The steps covered so far involve interacting with DeepSeek R1 directly through the command line. However, Ollama also provides an API (Application Programming Interface) option rather than typing commands directly.
Using the Ollama API
The following step demonstrates how to use the API with curl commands, which are a common way to send requests to web-based APIs.
- For example, to generate texts from your terminal, enter:
curl http://localhost:11434/api/generate -d ‘{
“model”: “deepseek-r1:7b”,
“prompt”: “write a Python function that reverses a given string.”
}’
Why use Ollama for DeepSeek R1?
- Quick setup with straightforward commands.
- Everything runs on your own machine, ensuring full data privacy.
- Easily switch between different AI models as needed.
Final thoughts
Understanding generative AI’s strengths and weaknesses enables you to build effective AI assistants.
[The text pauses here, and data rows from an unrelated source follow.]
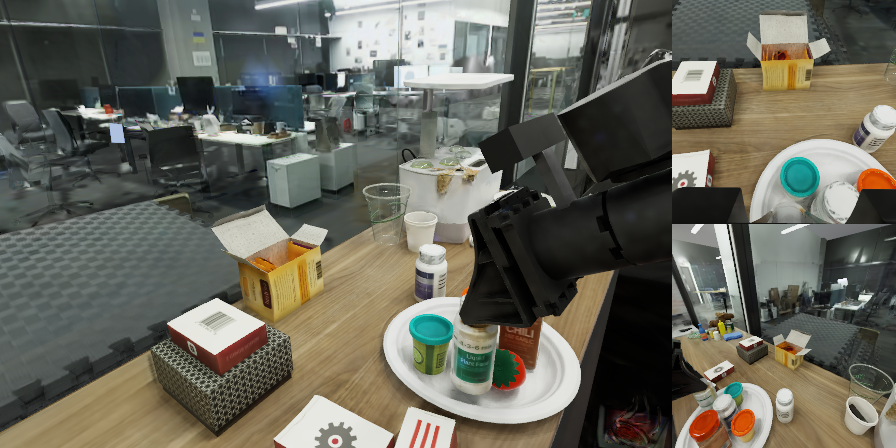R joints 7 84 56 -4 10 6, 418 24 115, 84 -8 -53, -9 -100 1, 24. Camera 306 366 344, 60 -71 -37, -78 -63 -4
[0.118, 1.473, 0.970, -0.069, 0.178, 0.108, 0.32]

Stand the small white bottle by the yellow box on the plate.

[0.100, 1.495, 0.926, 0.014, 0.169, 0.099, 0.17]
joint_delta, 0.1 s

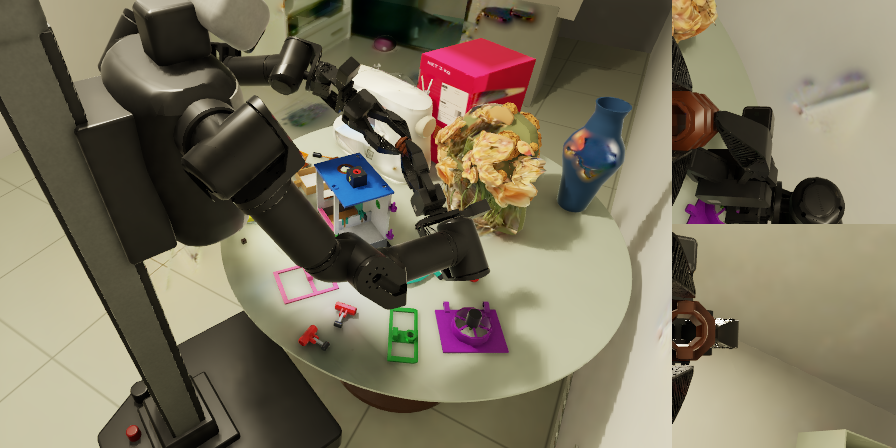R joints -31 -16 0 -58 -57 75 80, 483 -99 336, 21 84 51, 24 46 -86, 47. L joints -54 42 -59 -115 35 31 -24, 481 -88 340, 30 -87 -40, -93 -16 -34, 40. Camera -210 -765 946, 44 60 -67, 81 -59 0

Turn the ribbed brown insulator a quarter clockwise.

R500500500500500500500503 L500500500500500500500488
Define your purpose, test with small tasks, and keep your knowledge base updated. This guide showed you how easy it is to run DeepSeek R1 locally using CodeGPT, LM Studio and Ollama. Now, you can explore the potential of local LLMs.
FAQs on custom DeepSeek R1 hosting
Q: Who owns DeepSeek?
A: DeepSeek is a privately held AI company in Hangzhou, China, funded by High-Flyer under Liang Wenfeng’s leadership.
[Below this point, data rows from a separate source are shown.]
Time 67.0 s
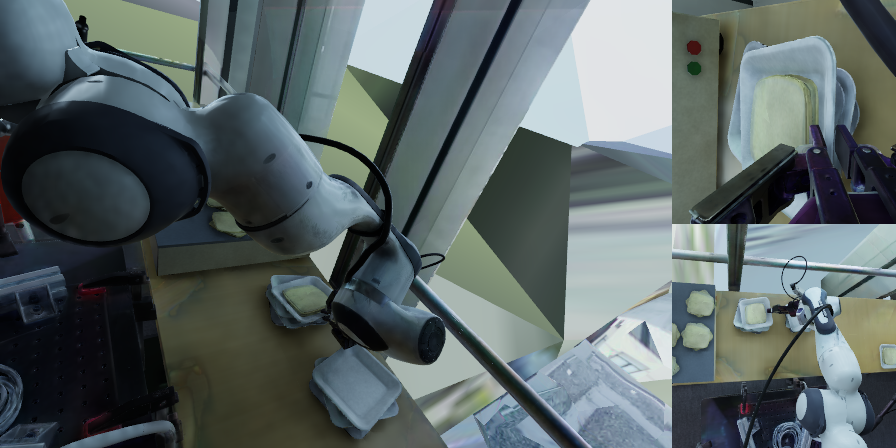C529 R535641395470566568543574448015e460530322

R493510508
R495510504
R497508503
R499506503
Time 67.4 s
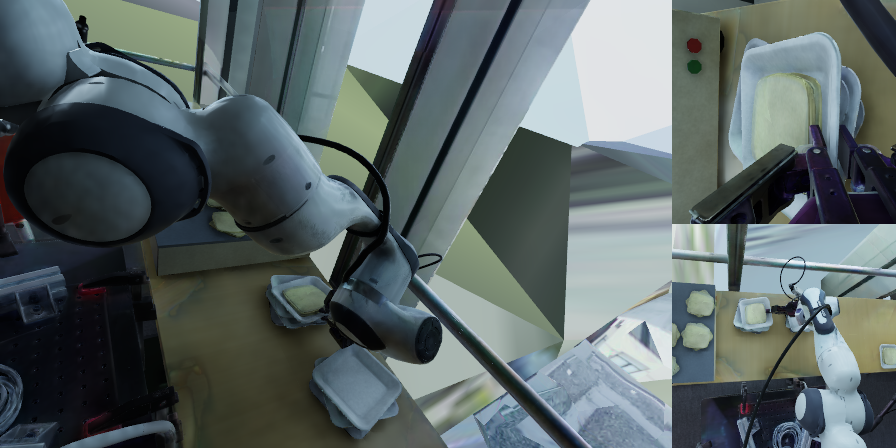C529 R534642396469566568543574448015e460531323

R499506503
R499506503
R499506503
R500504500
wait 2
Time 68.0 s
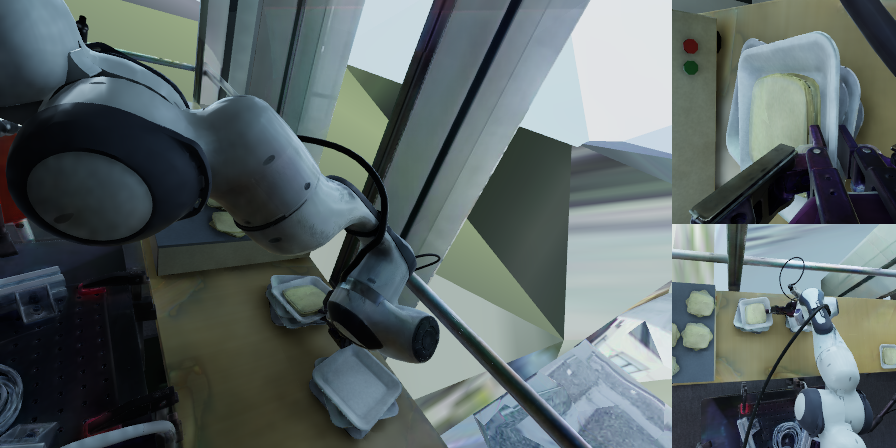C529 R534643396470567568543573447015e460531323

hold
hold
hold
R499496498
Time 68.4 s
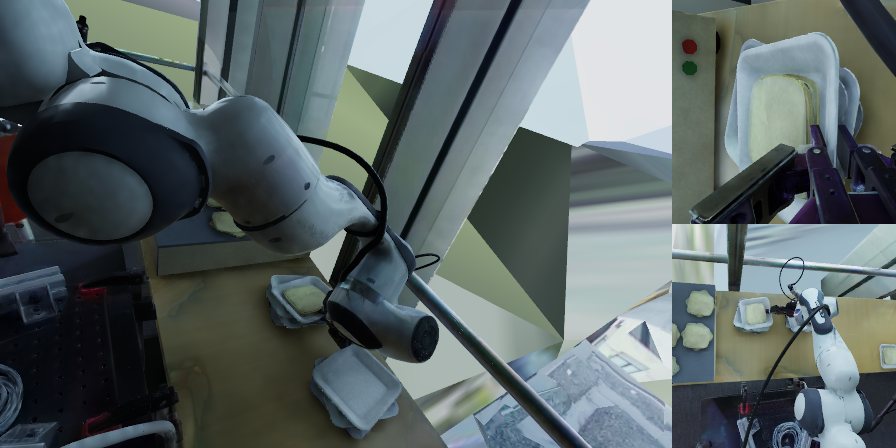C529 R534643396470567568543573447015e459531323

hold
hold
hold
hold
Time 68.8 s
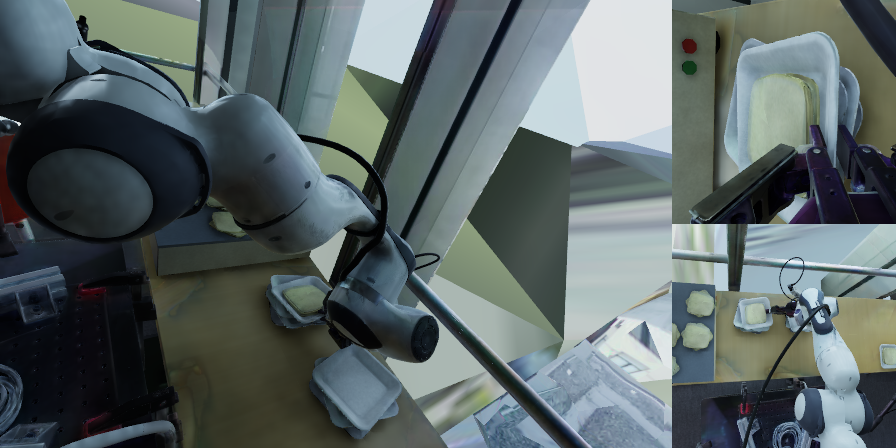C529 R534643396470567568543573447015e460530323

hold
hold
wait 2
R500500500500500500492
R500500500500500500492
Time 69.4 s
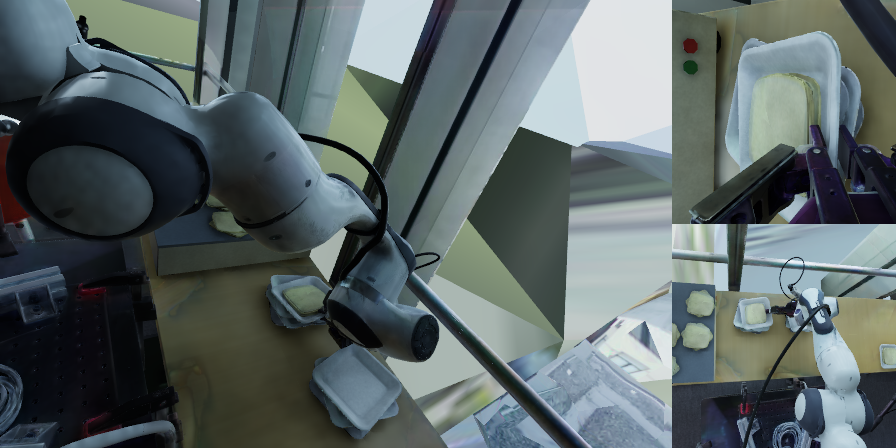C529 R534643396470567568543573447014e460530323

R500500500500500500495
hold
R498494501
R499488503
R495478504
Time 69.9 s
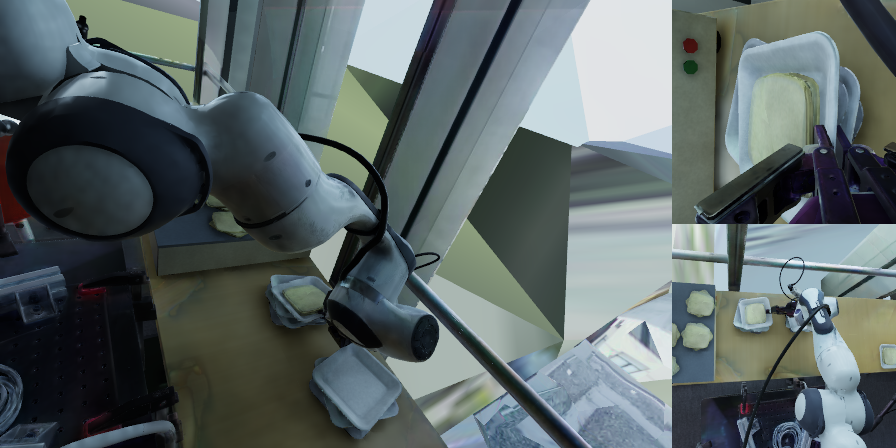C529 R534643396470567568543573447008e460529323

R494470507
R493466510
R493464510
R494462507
Q: Which DeepSeek R1 model should I choose?
A: For maximum performance on powerful hardware, use the main DeepSeek R1 model. For a faster generation on limited resources, choose a distilled variant like 1.5B or 14B.
Q: Are these custom options free to use?
A:Ollama and LM Studio are free and open-source. DeepSeek R1’s licensing typically permits free usage, including commercial applications. Cloud services for fine-tuning may cost. CodeGPT has a free account with limitations.
Q: Can I run DeepSeek R1 on remote servers or in Docker?
A: Yes, you can run DeepSeek R1 in Docker containers, on cloud virtual machines, or on on-premises servers, as long as Ollama can be installed.
Q: Is it possible to fine-tune DeepSeek on a mobile phone?
A: Fine-tuning directly on a mobile phone is generally not feasible due to high computational demands. However, you can use your phone to remotely access powerful computers or cloud services for fine-tuning.
Q: Are these models suitable for commercial use?
A: Yes, the DeepSeek R1 series models are MIT-licensed, and the Qwen-distilled variants are under Apache 2.0. Llama-based variants have their own license. Please verify the specific license details for your intended use.
Q: What hardware is required to run DeepSeek R1 models?
A: Hardware requirements vary by model size: 1.5B models can run on standard PCs with 8GB RAM. 7-32B models require powerful GPUs (8-24GB VRAM) and 32-64GB RAM. 70B+ models demand multi-GPU setups with high VRAM and 128+ GB RAM.